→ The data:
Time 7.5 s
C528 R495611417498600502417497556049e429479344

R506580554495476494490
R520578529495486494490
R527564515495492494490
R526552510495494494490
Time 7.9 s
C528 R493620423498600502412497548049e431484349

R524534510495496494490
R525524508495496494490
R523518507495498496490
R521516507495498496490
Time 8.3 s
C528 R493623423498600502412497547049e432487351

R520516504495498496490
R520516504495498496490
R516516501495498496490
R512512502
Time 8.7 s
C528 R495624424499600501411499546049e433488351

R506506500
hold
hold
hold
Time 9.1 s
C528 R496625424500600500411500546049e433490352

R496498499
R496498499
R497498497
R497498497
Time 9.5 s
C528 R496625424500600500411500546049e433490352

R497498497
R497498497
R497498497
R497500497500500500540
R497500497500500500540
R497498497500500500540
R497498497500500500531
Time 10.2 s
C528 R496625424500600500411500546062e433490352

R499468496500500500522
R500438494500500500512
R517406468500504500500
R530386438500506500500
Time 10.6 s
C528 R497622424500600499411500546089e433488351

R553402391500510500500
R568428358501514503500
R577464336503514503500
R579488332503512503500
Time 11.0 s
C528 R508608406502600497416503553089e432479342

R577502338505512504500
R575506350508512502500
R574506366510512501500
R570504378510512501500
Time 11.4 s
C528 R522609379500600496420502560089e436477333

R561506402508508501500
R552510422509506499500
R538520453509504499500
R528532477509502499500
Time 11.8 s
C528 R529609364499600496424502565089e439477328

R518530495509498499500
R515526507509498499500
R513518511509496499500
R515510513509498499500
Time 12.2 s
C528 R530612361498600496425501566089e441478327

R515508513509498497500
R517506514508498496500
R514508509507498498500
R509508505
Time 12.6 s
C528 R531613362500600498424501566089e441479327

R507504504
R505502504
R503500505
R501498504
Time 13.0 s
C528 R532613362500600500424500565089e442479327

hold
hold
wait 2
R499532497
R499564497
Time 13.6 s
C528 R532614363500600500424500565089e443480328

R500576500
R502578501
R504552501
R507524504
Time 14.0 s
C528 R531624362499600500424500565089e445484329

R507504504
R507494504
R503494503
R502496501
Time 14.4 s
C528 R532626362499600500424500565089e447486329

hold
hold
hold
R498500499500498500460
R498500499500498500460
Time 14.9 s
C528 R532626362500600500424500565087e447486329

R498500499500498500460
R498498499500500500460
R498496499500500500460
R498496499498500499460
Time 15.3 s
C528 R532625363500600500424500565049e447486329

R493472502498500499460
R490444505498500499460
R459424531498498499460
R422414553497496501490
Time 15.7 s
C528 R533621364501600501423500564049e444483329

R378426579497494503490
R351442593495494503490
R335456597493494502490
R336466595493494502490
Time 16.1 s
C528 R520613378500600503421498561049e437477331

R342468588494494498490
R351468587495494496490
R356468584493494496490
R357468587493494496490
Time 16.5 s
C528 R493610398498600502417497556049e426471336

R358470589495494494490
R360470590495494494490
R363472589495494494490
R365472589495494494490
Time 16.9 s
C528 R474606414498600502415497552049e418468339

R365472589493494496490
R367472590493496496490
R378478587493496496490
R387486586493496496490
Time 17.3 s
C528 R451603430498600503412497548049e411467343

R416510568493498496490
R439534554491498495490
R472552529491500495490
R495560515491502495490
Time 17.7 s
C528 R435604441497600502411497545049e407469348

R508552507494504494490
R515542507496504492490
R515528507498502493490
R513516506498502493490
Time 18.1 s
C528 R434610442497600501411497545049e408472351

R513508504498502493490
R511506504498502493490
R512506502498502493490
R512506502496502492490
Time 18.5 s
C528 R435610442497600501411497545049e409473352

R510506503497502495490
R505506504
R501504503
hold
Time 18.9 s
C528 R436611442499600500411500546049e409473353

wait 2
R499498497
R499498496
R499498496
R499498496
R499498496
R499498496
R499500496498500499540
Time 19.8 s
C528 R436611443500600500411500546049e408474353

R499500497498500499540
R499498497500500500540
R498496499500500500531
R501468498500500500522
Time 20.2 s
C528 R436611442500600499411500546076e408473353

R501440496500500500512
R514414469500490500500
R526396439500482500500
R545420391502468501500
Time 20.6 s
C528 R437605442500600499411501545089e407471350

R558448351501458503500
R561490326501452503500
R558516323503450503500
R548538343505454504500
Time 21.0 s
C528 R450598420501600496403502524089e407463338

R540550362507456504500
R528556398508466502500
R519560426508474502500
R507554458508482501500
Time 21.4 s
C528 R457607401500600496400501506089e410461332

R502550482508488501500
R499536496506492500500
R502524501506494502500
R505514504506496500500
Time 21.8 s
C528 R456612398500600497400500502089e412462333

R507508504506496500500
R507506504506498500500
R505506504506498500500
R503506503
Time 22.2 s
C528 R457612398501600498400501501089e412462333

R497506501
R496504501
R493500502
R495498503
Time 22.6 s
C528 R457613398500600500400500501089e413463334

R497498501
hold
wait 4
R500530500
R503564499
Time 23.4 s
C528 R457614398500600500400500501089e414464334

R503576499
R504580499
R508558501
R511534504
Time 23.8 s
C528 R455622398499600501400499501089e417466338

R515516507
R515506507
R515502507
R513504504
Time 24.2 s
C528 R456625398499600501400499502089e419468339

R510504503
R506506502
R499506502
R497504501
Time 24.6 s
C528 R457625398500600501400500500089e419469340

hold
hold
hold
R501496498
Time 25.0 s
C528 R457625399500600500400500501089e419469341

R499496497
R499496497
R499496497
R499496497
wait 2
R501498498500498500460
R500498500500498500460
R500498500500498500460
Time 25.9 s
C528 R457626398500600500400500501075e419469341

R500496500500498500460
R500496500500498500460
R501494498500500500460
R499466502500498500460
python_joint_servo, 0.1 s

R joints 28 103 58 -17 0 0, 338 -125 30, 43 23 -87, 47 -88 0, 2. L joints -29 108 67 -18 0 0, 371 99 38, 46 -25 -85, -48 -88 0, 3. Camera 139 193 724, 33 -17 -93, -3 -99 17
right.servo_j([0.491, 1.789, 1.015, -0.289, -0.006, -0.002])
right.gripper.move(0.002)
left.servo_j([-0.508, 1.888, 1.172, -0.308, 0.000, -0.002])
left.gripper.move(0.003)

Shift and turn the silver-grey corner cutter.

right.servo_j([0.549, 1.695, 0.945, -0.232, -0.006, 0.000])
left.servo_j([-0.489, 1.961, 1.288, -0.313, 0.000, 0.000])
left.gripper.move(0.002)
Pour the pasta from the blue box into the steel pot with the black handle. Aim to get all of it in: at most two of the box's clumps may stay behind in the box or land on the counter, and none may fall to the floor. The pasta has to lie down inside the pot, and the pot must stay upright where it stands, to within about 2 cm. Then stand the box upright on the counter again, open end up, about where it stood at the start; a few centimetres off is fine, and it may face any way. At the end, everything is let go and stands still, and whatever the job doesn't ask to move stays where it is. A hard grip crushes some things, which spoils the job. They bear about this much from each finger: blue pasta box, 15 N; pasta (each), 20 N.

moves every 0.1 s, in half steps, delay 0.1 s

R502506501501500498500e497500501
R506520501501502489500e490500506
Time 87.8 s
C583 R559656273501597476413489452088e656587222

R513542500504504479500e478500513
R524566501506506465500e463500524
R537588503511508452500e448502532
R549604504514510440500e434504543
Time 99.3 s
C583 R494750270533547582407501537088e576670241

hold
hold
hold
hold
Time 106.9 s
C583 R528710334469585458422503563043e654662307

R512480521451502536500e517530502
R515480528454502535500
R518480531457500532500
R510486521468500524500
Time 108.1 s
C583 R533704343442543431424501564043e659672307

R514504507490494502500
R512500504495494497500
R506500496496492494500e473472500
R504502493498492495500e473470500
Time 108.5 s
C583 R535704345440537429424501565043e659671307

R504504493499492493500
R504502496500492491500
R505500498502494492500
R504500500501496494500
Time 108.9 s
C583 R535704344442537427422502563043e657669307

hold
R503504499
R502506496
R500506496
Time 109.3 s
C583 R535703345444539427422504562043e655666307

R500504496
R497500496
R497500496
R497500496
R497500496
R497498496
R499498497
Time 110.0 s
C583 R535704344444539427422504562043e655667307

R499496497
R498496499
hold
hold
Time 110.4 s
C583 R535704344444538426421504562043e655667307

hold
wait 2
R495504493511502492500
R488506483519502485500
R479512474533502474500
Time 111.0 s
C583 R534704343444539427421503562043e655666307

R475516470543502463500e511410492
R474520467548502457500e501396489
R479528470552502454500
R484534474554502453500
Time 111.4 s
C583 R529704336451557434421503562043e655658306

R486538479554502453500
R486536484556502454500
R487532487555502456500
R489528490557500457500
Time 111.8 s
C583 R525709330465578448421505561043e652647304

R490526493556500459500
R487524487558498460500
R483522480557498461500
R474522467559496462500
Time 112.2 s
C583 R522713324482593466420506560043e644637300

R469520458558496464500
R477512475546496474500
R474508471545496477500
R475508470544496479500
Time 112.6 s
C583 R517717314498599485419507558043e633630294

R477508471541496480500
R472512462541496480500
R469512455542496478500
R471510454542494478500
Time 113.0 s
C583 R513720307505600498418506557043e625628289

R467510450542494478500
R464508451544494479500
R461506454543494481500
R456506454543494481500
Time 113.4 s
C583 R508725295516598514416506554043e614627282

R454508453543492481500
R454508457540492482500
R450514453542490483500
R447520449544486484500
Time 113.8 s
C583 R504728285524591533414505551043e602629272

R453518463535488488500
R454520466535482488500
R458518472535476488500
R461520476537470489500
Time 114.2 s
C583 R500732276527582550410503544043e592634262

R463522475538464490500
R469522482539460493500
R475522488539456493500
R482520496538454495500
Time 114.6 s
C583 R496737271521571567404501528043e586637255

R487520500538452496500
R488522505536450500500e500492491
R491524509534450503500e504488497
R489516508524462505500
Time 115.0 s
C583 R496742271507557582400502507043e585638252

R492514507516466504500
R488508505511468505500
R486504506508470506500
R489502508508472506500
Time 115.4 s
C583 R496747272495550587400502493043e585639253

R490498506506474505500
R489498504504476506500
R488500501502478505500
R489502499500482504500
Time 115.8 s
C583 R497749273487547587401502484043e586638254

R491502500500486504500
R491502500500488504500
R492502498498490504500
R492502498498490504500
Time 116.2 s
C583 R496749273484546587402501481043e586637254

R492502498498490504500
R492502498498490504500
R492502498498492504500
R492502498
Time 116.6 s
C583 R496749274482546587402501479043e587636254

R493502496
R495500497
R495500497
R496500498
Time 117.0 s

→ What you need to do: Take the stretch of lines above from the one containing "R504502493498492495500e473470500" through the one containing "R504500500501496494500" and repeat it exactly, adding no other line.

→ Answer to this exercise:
R504502493498492495500e473470500
Time 108.5 s
C583 R535704345440537429424501565043e659671307

R504504493499492493500
R504502496500492491500
R505500498502494492500
R504500500501496494500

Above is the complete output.